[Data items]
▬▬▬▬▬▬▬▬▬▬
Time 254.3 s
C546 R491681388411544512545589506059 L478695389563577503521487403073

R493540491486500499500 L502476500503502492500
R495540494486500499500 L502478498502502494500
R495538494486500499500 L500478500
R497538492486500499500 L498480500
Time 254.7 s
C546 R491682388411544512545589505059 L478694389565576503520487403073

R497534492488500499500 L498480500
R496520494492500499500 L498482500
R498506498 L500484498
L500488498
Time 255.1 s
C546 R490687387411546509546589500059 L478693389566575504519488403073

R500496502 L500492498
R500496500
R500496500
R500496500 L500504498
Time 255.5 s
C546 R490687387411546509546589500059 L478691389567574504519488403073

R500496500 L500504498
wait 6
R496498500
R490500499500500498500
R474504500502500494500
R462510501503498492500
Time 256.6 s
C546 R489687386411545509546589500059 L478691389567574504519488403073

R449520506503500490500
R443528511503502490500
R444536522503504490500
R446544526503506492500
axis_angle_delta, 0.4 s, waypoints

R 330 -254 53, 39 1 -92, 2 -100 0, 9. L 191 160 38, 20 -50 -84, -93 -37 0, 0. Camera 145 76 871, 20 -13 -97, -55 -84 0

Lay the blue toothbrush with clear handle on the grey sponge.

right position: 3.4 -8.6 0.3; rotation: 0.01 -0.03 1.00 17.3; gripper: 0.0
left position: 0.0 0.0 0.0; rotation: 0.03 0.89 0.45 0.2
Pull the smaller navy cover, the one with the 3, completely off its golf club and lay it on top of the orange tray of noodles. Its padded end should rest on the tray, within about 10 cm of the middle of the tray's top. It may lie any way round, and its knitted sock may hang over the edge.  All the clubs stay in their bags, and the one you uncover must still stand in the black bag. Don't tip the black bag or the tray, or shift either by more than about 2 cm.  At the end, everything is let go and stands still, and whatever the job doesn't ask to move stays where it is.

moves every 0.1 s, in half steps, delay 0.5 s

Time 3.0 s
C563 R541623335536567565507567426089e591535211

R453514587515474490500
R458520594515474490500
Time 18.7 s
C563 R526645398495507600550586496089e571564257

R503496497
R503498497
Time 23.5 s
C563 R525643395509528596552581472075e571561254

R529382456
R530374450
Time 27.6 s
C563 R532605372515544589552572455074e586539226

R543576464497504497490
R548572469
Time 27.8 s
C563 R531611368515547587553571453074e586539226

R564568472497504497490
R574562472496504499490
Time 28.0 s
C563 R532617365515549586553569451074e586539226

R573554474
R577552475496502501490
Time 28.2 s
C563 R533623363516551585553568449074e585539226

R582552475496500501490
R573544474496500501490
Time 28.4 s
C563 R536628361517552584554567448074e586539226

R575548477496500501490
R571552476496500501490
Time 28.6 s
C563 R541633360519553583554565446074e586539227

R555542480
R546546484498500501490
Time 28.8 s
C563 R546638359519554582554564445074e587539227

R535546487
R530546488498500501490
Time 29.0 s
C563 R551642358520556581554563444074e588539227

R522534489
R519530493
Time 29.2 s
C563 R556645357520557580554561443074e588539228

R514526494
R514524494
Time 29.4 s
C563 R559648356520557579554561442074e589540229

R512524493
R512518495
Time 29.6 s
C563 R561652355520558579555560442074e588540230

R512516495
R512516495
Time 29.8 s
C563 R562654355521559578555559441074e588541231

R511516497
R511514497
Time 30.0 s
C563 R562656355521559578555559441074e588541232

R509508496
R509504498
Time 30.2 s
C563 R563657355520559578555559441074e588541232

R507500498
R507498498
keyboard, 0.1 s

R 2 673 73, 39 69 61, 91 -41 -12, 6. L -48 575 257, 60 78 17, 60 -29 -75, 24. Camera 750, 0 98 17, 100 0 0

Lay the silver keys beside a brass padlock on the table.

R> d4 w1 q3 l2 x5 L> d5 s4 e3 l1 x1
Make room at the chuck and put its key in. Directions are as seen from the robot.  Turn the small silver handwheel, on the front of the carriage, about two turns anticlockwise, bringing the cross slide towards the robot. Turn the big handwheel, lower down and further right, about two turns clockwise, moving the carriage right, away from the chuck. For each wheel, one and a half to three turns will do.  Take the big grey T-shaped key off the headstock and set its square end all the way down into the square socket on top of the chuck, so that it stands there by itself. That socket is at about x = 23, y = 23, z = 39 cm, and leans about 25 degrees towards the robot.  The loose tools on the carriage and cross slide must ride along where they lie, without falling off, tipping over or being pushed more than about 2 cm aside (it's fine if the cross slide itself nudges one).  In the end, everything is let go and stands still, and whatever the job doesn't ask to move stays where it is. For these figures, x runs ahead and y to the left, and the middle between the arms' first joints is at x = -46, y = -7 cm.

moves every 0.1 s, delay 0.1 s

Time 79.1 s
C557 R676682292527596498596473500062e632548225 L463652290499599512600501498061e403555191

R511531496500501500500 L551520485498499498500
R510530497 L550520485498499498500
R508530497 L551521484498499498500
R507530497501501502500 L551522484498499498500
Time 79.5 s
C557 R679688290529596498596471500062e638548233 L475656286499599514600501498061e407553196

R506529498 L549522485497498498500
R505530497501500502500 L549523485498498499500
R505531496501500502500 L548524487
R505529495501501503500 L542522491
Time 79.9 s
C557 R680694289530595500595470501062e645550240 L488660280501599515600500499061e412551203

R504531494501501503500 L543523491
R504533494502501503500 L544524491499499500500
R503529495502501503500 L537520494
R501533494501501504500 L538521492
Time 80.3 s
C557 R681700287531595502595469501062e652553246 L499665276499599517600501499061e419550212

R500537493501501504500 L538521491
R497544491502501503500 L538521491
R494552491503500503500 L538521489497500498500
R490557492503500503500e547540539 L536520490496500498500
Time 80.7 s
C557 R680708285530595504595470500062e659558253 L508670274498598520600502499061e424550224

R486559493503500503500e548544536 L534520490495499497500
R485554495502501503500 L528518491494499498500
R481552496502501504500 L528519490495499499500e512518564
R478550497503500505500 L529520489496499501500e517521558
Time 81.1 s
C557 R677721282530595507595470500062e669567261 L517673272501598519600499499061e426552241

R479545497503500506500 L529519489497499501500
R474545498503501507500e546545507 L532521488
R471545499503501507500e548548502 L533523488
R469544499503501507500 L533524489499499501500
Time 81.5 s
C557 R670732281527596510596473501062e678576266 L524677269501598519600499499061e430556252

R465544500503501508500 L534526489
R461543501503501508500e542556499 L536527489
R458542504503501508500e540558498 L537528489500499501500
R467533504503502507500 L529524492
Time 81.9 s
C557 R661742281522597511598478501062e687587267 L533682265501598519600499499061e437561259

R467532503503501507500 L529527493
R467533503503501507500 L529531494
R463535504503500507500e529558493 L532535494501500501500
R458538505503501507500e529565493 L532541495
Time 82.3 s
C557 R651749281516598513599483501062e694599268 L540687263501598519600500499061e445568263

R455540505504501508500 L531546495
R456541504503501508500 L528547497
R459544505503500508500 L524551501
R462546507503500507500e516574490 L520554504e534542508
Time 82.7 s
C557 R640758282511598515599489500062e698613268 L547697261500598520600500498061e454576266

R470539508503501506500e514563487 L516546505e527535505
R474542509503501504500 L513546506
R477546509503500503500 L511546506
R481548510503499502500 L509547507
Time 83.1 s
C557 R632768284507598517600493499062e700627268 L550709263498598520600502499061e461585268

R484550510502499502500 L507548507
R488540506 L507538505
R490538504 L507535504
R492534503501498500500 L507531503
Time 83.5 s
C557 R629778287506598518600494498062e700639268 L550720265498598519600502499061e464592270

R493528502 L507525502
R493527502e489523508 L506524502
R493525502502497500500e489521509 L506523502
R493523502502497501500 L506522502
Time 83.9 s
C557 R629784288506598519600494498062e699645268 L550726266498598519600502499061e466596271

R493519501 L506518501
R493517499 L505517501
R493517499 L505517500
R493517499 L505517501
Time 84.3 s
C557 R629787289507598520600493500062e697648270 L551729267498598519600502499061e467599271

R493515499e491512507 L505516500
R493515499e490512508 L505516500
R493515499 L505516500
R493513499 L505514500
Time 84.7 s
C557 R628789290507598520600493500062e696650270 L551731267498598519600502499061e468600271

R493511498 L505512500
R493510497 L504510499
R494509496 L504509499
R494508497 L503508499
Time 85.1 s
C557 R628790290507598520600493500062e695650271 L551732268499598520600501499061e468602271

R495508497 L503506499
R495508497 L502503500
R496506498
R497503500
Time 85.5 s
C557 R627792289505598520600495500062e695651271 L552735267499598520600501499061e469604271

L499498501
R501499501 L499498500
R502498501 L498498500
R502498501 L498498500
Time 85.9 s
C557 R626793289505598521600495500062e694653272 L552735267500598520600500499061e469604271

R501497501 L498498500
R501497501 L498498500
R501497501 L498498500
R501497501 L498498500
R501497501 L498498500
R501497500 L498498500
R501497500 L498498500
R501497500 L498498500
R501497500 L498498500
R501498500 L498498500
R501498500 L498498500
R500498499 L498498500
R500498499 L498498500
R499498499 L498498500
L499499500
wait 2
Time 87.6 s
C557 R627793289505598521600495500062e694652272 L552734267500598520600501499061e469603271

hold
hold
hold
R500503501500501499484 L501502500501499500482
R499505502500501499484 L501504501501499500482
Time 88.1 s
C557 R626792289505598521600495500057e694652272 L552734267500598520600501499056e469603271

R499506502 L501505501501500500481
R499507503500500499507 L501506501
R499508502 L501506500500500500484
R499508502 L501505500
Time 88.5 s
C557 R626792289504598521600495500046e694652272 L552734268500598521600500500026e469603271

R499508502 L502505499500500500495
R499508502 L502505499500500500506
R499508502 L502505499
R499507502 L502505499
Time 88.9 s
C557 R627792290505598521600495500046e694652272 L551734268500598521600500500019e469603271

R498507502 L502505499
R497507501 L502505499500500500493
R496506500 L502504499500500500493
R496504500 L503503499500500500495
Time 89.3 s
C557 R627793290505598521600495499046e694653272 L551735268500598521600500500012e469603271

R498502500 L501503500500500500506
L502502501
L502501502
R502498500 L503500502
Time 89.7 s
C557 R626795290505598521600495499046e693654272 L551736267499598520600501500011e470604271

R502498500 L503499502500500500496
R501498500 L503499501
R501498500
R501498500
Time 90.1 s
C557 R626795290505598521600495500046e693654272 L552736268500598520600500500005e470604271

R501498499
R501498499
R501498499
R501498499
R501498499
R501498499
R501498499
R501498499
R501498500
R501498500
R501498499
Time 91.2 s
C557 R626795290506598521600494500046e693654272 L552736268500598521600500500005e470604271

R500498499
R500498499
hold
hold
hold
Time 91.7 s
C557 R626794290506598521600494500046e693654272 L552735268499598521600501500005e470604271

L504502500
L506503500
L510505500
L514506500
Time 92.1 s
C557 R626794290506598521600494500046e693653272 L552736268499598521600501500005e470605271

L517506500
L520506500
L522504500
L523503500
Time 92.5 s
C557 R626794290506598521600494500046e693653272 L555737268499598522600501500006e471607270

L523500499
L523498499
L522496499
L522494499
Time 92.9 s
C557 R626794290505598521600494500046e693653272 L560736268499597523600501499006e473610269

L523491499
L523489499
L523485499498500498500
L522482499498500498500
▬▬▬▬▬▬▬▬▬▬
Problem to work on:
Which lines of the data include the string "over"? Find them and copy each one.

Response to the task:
Pull the smaller navy cover, the one with the 3, completely off its golf club and lay it on top of the orange tray of noodles. Its padded end should rest on the tray, within about 10 cm of the middle of the tray's top. It may lie any way round, and its knitted sock may hang over the edge.  All the clubs stay in their bags, and the one you uncover must still stand in the black bag. Don't tip the black bag or the tray, or shift either by more than about 2 cm.  At the end, everything is let go and stands still, and whatever the job doesn't ask to move stays where it is.
Make room at the chuck and put its key in. Directions are as seen from the robot.  Turn the small silver handwheel, on the front of the carriage, about two turns anticlockwise, bringing the cross slide towards the robot. Turn the big handwheel, lower down and further right, about two turns clockwise, moving the carriage right, away from the chuck. For each wheel, one and a half to three turns will do.  Take the big grey T-shaped key off the headstock and set its square end all the way down into the square socket on top of the chuck, so that it stands there by itself. That socket is at about x = 23, y = 23, z = 39 cm, and leans about 25 degrees towards the robot.  The loose tools on the carriage and cross slide must ride along where they lie, without falling off, tipping over or being pushed more than about 2 cm aside (it's fine if the cross slide itself nudges one).  In the end, everything is let go and stands still, and whatever the job doesn't ask to move stays where it is. For these figures, x runs ahead and y to the left, and the middle between the arms' first joints is at x = -46, y = -7 cm.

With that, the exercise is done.